SequenceEmbedder.store_entry()Persist per-layer embeddings and metadata into
embeddings.h5.
Intended Use¶
This module is the first stage in an embedding-driven functional annotation pipeline. Downstream consumers typically perform similarity search, annotation transfer, or clustering using the stored embeddings.
- class fantasia.src.embedder.SequenceEmbedder(*args: Any, **kwargs: Any)¶
Bases:
SequenceEmbeddingManagerHigh-throughput computation of protein sequence embeddings from FASTA input.
The
SequenceEmbedderorchestrates model loading, batching, optional sequence truncation, and storage of per-layer embeddings into HDF5. It supports multiple embedding models in parallel and produces structured outputs suitable for downstream similarity search, annotation transfer, or clustering.- Parameters:
conf (dict) – Configuration dictionary with input paths, model definitions, batch sizes, and optional filters.
current_date (str) – Timestamp string for naming outputs and logs.
- fasta_path¶
Path to the input FASTA file with sequences to embed.
- Type:
str
- experiment_path¶
Directory where
embeddings.h5and logs are written.- Type:
str
- queue_batch_size¶
Number of sequences per published task message.
- Type:
int
- max_sequence_length¶
Optional truncation length (0 disables truncation).
- Type:
int
- batch_sizes¶
Per-model embedding batch sizes.
- Type:
dict
- model_instances¶
Dynamically loaded model objects, keyed by
embedding_type_id.- Type:
dict
- tokenizer_instances¶
Tokenizer objects, keyed by
embedding_type_id.- Type:
dict
- types¶
Metadata for each enabled model (e.g. thresholds, batch size, module).
- Type:
dict
- results¶
In-memory embedding results (used for aggregation/debugging).
- Type:
list
- enqueue() None¶
Read the input FASTA and enqueue all sequences for all enabled models, emitting all configured layers for each model in a single message per model.
- process(task_data)¶
Computes embeddings for a batch of protein sequences using a specific model.

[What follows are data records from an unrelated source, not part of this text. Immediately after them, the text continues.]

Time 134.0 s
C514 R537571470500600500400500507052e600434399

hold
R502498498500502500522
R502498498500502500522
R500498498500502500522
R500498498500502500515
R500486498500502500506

Each task in the batch must reference the same embedding_type_id, which is used to retrieve the appropriate model, tokenizer, and embedding module. The method delegates the actual embedding logic to the dynamically loaded module.
- Parameters:
task_data (list of dict) – A batch of embedding tasks. Each task should include: - ‘sequence’: str, amino acid sequence. - ‘accession’: str, identifier of the sequence. - ‘embedding_type_id’: str, key for the embedding model.
- Returns:
A list of embedding records. Each record includes the embedding vector, shape, accession, and embedding_type_id.
- Return type:
list of dict
- Raises:
ValueError – If the batch includes multiple embedding types.
Exception – For any other error during embedding generation.
- store_entry(results)¶
Persist per-layer embeddings into an HDF5 file using a stable, idempotent group hierarchy.